VATRIX MEDICAL, INC.
Abdominal aortic aneurysms (AAAs) are associated with impaired arterial wall integrity, leading to
abnormal ballooning and eventual fatal rupture. Currently the sole treatment for such aneurysms is surgical
intervention. Surgical procedures entail either endovascular stent graft repair or complete replacement of the
diseased arterial segment with an artificial vascular graft. Although often effective, endovascular stents are
anatomically appropriate for only 30% to 60% of AAA patients at the outset and present the risk of endoleaks
and graft displacement. Moreover, open surgery for full size graft insertion is highly invasive, making it
inappropriate for patients with high operative risk. The drawbacks associated with these procedures are
significant enough that they are only applied to those patients with late-stage, critical aneurysms. Treatment
options are particularly limited (virtually non-existent) for patients with small or moderate aneurysms, which
comprise the largest percentage of all aneurysm patients. Consequently, novel therapeutic approaches
targeted at hindering the progression of aneurysms promptly after diagnosis would be extremely beneficial. By
halting the aneurysm-related expansion or growth, the risk of rupture could be significantly decreased.

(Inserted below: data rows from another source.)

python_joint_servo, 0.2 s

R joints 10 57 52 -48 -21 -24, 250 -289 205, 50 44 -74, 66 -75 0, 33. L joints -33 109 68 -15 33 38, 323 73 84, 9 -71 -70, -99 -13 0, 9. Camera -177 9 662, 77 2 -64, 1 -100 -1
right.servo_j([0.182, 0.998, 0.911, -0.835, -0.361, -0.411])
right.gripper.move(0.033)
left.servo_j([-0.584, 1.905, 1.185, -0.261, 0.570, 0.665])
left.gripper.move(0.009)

In addition to arterial dilatation, the onset and progression of AAAs are associated with enzymatic
degradation of extracellular matrix components such as elastin. Phenolic tannins, such as penta-galloylglucose
(PGG), bind to vascular elastin, and in doing so, render elastin highly resistant to enzymatic degeneration while
also making the tissue mechanically stronger. These unique properties provide a platform for the potential
development of novel, safe, and effective treatments for all AAAs. In previous studies, we have shown that
PGG binds to aortic tissue, protects extracellular matrix proteins such as elastin, mechanically strengthens the
tissue, and is effective in stopping aneurysm growth/development in a widely accepted animal model.
This proposal describes the development of endovascular tools to deliver this treatment locally to the
site of aneurysm (from inside the blood vessel). For the work proposed here, we will evaluate the ability of our
devices to deliver the aforementioned stabilizing agents to an isolated area of aortic aneurysmal disease. The
tools and delivery procedure will be carried out in an endovascular and minimally invasive fashion. Evaluation
of three distinct device prototypes will initially be performed in vitro with physiologically relevant silicon models.
Upon selection of the superior device prototype, this particular design will also be evaluated in vivo. For these
studies, the device will be deployed to isolate a region of porcine infrarenal abdominal aorta, allowing PGG to
be delivered to this specific region. Subsequent analysis will evaluate the binding of PGG to the local aortic
wall, and its effect on this tissue.